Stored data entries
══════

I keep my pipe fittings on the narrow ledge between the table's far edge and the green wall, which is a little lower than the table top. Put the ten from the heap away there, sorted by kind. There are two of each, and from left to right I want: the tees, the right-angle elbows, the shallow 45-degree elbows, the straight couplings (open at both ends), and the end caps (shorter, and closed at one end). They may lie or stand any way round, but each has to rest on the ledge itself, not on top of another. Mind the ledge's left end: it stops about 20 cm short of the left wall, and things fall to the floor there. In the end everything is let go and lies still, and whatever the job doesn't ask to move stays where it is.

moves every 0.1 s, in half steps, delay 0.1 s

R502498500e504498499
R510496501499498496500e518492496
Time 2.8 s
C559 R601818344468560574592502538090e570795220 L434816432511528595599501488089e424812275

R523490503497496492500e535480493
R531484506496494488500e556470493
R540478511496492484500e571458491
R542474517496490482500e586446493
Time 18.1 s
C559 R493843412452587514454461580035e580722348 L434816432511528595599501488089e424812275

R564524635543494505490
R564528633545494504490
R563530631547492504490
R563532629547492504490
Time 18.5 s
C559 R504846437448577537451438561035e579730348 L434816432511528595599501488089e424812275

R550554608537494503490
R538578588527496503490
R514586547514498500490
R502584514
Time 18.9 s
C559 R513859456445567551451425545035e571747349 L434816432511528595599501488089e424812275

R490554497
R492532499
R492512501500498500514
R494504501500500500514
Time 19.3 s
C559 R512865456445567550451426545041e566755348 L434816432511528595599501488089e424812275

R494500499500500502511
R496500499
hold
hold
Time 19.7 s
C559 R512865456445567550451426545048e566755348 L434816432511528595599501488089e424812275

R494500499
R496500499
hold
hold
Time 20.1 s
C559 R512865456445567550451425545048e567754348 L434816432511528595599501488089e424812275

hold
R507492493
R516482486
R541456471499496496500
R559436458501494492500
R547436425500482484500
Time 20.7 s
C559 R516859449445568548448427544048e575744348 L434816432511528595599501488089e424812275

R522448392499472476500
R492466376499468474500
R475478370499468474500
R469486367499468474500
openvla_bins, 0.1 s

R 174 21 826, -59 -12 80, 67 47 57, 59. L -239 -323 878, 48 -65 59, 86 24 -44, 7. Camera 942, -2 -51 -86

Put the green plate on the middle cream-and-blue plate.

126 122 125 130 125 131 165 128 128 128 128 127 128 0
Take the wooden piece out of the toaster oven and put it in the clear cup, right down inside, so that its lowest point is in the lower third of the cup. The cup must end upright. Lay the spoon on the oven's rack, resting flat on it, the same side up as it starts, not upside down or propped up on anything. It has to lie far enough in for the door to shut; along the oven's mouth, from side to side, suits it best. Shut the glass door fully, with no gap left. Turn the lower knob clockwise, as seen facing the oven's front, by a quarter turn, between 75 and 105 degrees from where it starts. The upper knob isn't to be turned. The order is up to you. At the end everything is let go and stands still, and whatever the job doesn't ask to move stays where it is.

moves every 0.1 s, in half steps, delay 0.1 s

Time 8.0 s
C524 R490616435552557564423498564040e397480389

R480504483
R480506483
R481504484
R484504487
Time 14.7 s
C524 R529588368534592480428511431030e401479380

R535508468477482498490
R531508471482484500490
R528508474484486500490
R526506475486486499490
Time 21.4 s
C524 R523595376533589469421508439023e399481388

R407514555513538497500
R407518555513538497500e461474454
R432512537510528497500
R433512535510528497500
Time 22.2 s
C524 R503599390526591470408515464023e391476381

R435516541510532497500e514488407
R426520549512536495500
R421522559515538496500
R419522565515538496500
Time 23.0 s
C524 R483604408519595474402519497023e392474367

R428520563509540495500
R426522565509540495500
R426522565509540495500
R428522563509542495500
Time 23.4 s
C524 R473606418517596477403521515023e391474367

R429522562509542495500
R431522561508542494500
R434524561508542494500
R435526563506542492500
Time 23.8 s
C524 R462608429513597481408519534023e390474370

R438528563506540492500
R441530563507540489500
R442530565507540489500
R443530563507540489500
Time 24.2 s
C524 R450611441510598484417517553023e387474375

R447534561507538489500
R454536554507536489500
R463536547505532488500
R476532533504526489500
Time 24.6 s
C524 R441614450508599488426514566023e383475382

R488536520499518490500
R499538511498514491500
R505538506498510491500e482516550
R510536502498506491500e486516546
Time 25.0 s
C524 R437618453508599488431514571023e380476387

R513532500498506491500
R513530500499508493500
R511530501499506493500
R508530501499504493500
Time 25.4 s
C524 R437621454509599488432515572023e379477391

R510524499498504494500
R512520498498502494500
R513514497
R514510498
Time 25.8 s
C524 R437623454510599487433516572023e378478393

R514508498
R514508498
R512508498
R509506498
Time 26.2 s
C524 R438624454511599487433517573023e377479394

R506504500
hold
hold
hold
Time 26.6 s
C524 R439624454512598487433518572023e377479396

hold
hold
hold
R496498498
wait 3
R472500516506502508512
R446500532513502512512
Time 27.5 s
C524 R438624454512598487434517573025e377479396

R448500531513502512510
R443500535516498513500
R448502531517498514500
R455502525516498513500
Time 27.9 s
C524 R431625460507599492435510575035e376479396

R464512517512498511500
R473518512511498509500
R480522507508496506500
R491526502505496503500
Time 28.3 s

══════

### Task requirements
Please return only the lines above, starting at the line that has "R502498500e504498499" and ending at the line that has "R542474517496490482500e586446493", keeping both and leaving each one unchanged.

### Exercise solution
R502498500e504498499
R510496501499498496500e518492496
Time 2.8 s
C559 R601818344468560574592502538090e570795220 L434816432511528595599501488089e424812275

R523490503497496492500e535480493
R531484506496494488500e556470493
R540478511496492484500e571458491
R542474517496490482500e586446493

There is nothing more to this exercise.